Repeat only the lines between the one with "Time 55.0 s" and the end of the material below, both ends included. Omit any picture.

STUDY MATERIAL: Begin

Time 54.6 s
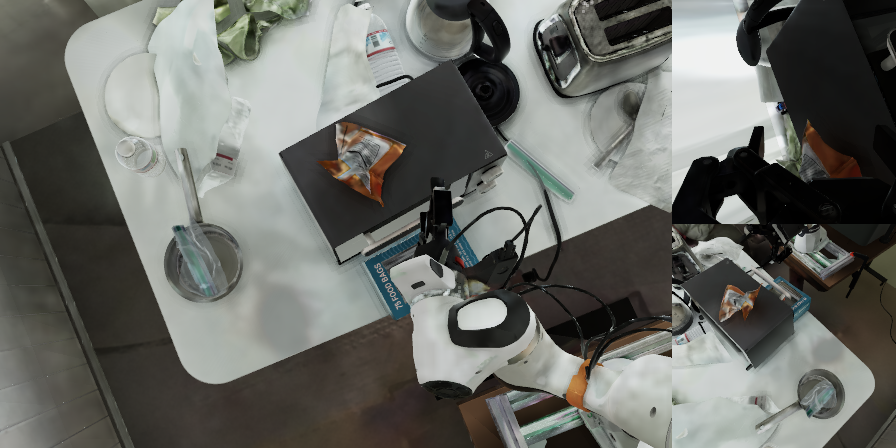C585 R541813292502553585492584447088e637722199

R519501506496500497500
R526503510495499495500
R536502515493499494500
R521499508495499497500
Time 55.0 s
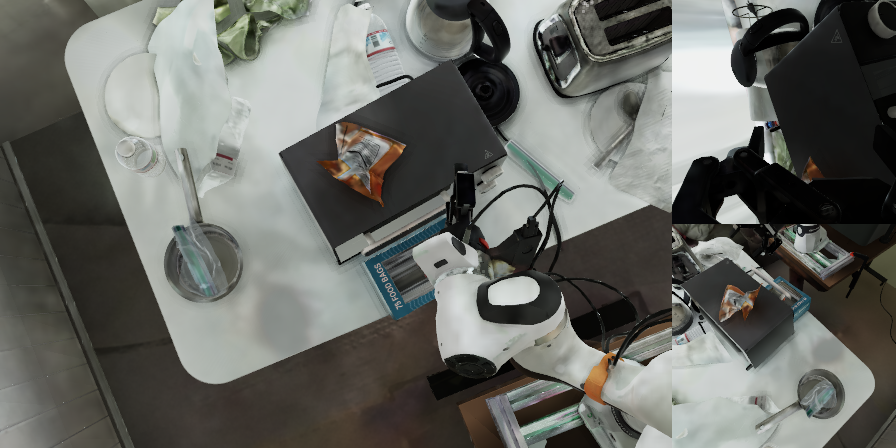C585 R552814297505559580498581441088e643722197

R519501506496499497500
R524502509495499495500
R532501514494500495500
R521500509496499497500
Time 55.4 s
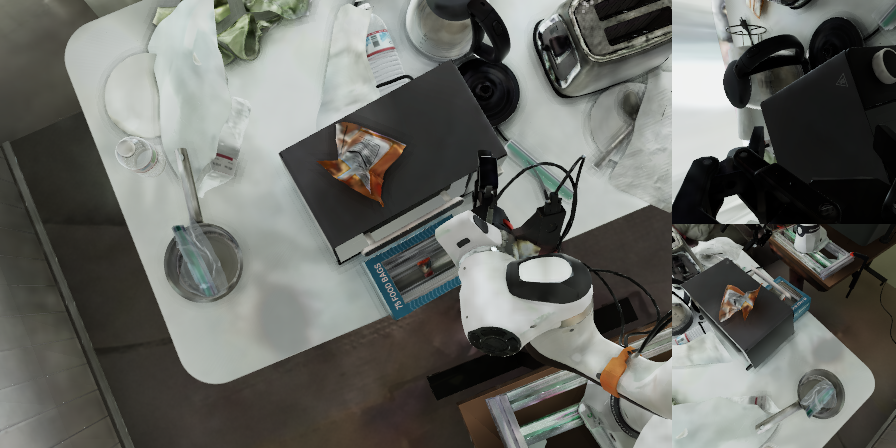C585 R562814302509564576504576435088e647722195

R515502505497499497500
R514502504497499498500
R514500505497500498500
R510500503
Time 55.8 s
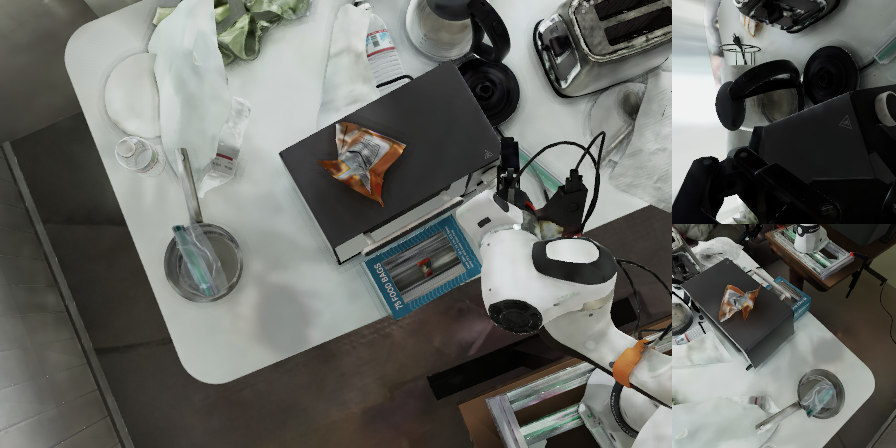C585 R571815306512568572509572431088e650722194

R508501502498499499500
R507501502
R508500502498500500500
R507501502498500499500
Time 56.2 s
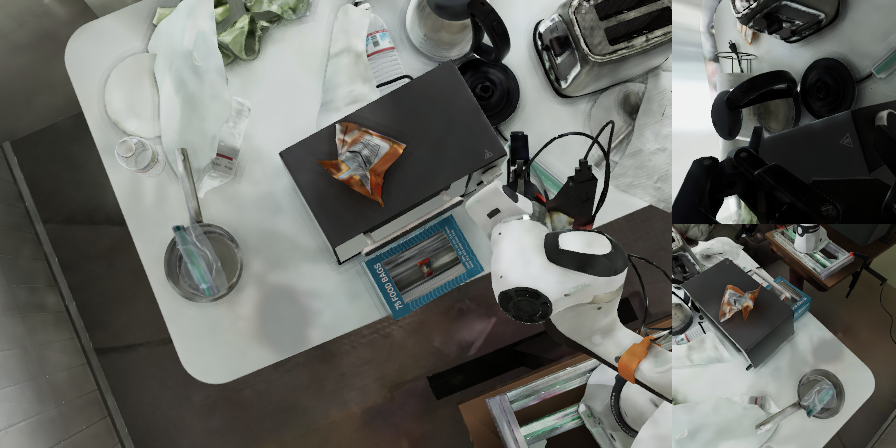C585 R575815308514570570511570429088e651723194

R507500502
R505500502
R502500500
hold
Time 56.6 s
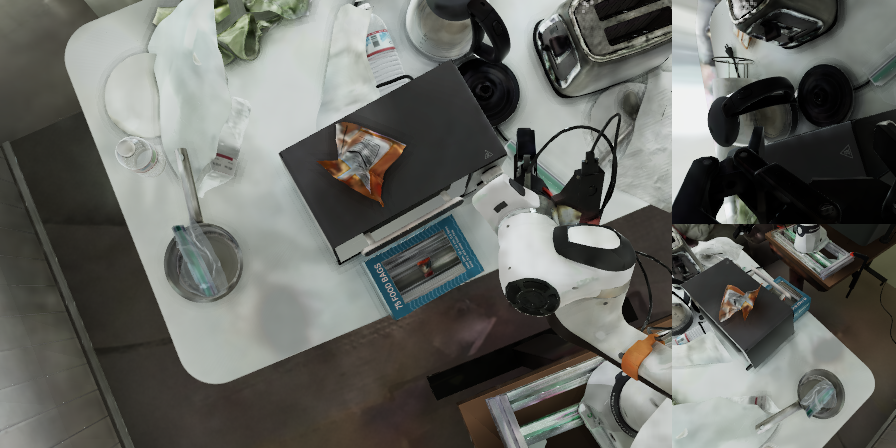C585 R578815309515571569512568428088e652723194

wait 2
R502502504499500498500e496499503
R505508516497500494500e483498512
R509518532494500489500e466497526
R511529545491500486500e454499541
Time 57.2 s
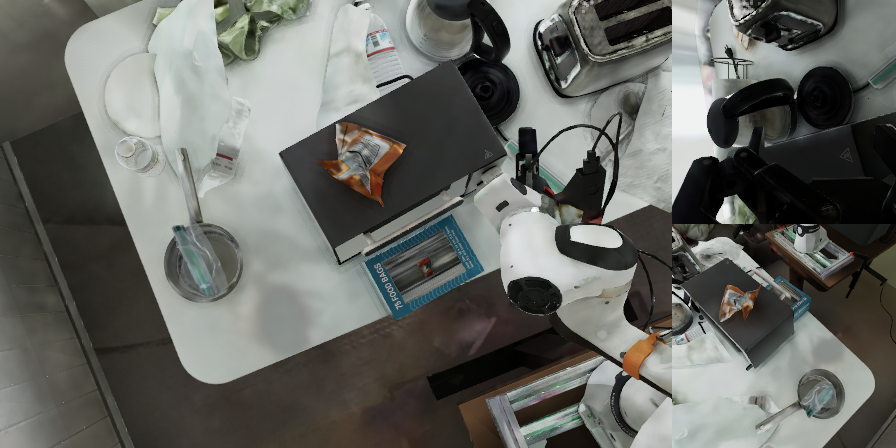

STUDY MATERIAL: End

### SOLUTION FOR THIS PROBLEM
Time 55.0 s
C585 R552814297505559580498581441088e643722197

R519501506496499497500
R524502509495499495500
R532501514494500495500
R521500509496499497500
Time 55.4 s
C585 R562814302509564576504576435088e647722195

R515502505497499497500
R514502504497499498500
R514500505497500498500
R510500503
Time 55.8 s
C585 R571815306512568572509572431088e650722194

R508501502498499499500
R507501502
R508500502498500500500
R507501502498500499500
Time 56.2 s
C585 R575815308514570570511570429088e651723194

R507500502
R505500502
R502500500
hold
Time 56.6 s
C585 R578815309515571569512568428088e652723194

wait 2
R502502504499500498500e496499503
R505508516497500494500e483498512
R509518532494500489500e466497526
R511529545491500486500e454499541
Time 57.2 s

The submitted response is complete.